Proteins are the functional units, and metabolites are the fuel and building blocks. Studying them gives us the closest view of the organism's phenotype.

13.2 Proteomics: The Mass Spec Revolution

Illustration of Mass Spectrometry

12.6 Modern Proteomics: DDA vs DIA and Quantification

Proteomics has matured with better instruments and computational workflows. Two dominant acquisition strategies exist:

  • DDA (Data-Dependent Acquisition): The instrument selects the most intense precursor ions for fragmentation. Historically common and supported by tools like MaxQuant.
  • DIA (Data-Independent Acquisition): Fragments all ions in predefined windows, improving reproducibility and depth of quantification. Tools: OpenSWATH, DIA-NN.

Key points for quantitative proteomics:

  • Spectral libraries vs library-free: DIA benefits from spectral libraries but modern tools (DIA-NN) can operate in library-free or predicted-library modes.
  • Label-free vs labeling approaches: TMT/iTRAQ allow multiplexing; label-free workflows scale more simply but require careful normalization.
  • Quality control: Monitor peptide identification rates, retention time stability, and coefficient of variation across replicates.

Recommended tools and pipelines:

  • MaxQuant for DDA identification and quantification.
  • DIA-NN, OpenSWATH for DIA analyses.
  • Use Perseus or MSstats for downstream statistical analysis and differential protein expression.

Practical advice:

  • Store raw files and spectral libraries in a structured archive and deposit them in PRIDE or MassIVE when publishing.
  • Include a clear description of search parameters, enzyme specificity, and false discovery rate (FDR) thresholds.

Unlike DNA, we cannot "sequence" proteins easily. Instead, we weigh them.

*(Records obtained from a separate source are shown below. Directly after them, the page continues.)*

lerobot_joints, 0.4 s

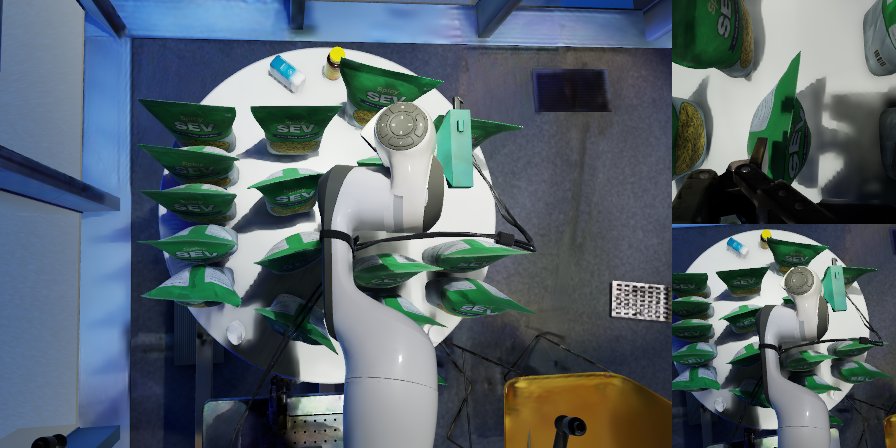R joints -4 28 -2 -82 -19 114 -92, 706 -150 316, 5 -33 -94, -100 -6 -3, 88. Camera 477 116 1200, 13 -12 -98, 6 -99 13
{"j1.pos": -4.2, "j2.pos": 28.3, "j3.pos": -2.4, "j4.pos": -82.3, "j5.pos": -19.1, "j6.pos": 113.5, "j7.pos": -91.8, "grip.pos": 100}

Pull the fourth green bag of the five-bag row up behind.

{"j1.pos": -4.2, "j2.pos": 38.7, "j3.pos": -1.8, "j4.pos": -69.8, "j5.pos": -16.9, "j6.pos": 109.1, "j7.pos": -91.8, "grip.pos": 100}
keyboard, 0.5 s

Mass Spectrometry (Mass Spec) is the workhorse of proteomics. 1. Digestion: Proteins are chopped into small peptides using enzymes like Trypsin. 2. Ionization: Peptides are given an electric charge and turned into gas. 3. Detection: The machine measures the Mass-to-Charge Ratio (m/z) of these peptides.

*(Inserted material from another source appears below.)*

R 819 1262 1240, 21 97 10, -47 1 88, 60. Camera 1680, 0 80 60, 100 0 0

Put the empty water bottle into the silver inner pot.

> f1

Bioinformatics software then takes these lists of masses and compares them against a database of known protein masses to identify which proteins are present.

13.3 Metabolomics: The Chemical Fingerprint

Metabolomics studies small molecules (sugars, lipids, amino acids, vitamins).

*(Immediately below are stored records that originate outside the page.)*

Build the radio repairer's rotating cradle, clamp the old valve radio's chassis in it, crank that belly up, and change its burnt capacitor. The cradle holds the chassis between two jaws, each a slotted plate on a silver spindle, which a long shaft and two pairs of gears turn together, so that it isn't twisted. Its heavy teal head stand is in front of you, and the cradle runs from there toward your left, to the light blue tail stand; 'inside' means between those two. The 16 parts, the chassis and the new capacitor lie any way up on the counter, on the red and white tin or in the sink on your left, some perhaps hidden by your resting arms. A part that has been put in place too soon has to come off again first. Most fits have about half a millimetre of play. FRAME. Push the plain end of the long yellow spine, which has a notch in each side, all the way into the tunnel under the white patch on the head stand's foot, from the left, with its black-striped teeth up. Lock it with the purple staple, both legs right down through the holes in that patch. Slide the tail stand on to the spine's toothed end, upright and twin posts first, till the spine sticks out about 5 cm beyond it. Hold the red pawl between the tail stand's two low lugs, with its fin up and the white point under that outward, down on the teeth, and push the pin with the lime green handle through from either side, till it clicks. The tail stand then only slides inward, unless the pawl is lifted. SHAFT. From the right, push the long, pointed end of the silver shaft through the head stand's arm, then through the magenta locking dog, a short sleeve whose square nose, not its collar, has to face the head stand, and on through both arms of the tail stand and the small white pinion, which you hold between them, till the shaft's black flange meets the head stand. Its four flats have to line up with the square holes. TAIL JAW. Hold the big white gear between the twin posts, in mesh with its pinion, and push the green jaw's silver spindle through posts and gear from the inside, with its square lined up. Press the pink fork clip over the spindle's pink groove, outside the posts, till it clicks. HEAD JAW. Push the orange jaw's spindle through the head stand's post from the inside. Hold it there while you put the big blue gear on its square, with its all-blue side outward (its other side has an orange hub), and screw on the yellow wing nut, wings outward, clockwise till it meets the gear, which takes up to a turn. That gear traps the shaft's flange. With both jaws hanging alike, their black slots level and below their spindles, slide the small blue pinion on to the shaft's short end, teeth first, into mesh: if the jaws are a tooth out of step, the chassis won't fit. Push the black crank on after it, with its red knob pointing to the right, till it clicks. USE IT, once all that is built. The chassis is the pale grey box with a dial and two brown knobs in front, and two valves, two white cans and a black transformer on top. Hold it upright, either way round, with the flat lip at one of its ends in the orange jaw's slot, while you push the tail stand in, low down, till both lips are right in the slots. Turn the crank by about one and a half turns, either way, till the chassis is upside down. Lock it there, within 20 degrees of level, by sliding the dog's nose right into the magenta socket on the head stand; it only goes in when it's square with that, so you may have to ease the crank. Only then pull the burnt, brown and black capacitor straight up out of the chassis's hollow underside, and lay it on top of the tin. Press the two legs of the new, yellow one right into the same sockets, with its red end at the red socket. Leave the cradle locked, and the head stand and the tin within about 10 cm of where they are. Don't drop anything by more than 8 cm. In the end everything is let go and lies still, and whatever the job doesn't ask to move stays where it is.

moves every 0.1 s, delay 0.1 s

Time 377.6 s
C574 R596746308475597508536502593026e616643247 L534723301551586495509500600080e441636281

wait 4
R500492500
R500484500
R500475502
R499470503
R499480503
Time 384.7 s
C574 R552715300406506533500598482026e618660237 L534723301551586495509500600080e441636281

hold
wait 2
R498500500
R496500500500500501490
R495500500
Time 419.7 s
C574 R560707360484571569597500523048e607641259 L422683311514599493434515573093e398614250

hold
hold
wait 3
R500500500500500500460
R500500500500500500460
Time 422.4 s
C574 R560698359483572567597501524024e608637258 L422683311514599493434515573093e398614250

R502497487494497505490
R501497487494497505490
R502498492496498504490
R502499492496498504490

  • Targeted Metabolomics: Looking for a specific set of known compounds (e.g., "How much glucose is in this blood sample?").
  • Untargeted Metabolomics: Measuring everything to find new patterns (e.g., "What molecules are different in cancer patients vs healthy people?").

13.4 Bioinformatics in Action: Protein Analysis

While analyzing raw Mass Spec data requires specialized tools (like MaxQuant), we can use Biopython to analyze the properties of the proteins we identify.

Let's calculate the molecular weight and instability index of a protein sequence.

from Bio.SeqUtils.ProtParam import ProteinAnalysis

# A sample protein sequence (p53 partial)
protein_seq = "MEEPQSDPSVEPPLSQETFSDLWKLLPENNVLSPLPSQAMDDLMLSPDDIEQWFTEDPGP"

# Create an analysis object
analysed_seq = ProteinAnalysis(protein_seq)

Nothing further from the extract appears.